The Lakers had grown stale under Kupchak and Jim Buss. Their frantic, last-second attempt to trade for DeMarcus Cousins over the weekend spoke to the chaos of their tenure’s final years. Buss’s obsession with center Andrew Bynum – the center who never seemed in love with the game – cost the franchise a shot at still being relevant. It was time for them to go.

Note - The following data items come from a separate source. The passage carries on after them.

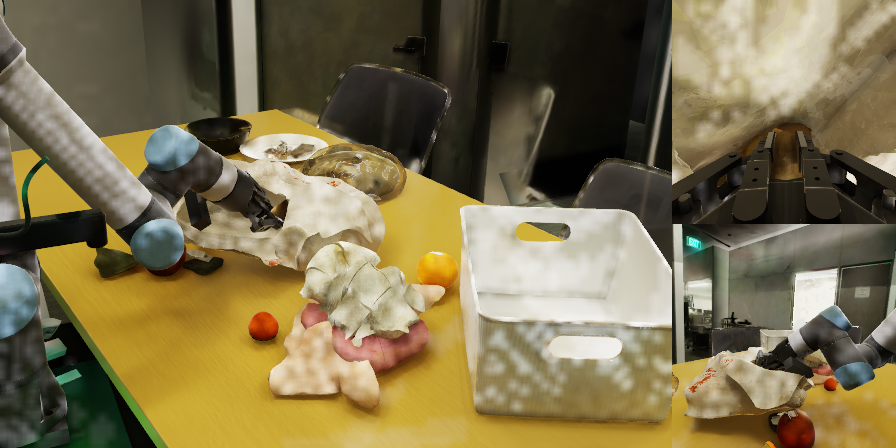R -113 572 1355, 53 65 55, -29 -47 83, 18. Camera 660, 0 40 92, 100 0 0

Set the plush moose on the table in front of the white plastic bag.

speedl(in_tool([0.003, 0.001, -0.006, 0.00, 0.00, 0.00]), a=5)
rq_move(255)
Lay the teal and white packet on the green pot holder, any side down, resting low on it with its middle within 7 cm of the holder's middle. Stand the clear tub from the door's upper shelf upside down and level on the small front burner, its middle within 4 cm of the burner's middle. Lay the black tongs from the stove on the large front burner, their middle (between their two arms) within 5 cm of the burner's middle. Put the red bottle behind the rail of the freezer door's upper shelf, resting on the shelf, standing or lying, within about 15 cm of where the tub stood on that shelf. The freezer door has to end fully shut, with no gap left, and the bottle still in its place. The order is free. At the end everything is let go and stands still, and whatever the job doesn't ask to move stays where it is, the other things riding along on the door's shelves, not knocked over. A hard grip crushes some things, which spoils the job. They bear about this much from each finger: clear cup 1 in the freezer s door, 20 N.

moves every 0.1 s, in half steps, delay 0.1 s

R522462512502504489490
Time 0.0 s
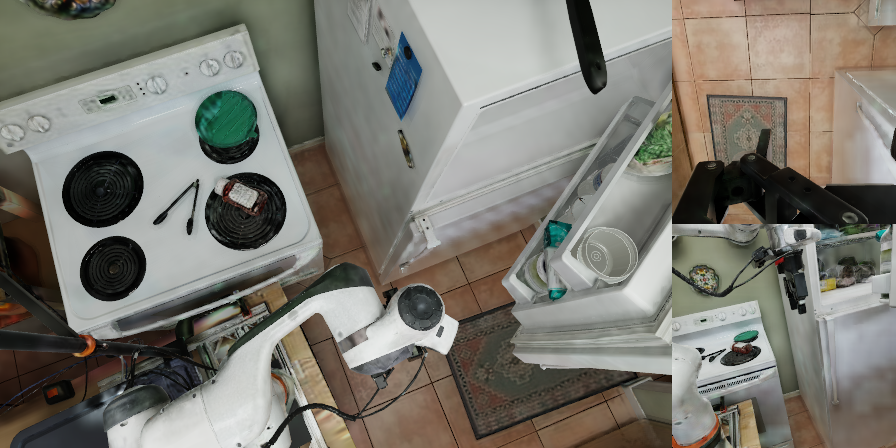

Now the show is Magic’s again as if this is 1984 once more and the Lakers are a flash of gold racing down the court with their leader flinging passes to open teammates without even glancing their way. Back then he didn’t need to see to be right. This won’t be like Showtime. The Lakers have long since moved from Inglewood to downtown. The Forum, the center of his power, will soon be the dot on the exclamation point of Stan Kroenke’s new football palace. It takes more than a good guess to win in the front office. He will have to know when to stop being Magic and let his basketball minds do their best work.

But like the guard in the big man’s body, Magic has always found greatness in ways others miss. He has a force of will like few humans alive. He is not afraid to take the chances others would never attempt. And if he does indeed lead the Lakers from their current darkness he will have added another line of genius to a most remarkable body of life’s work.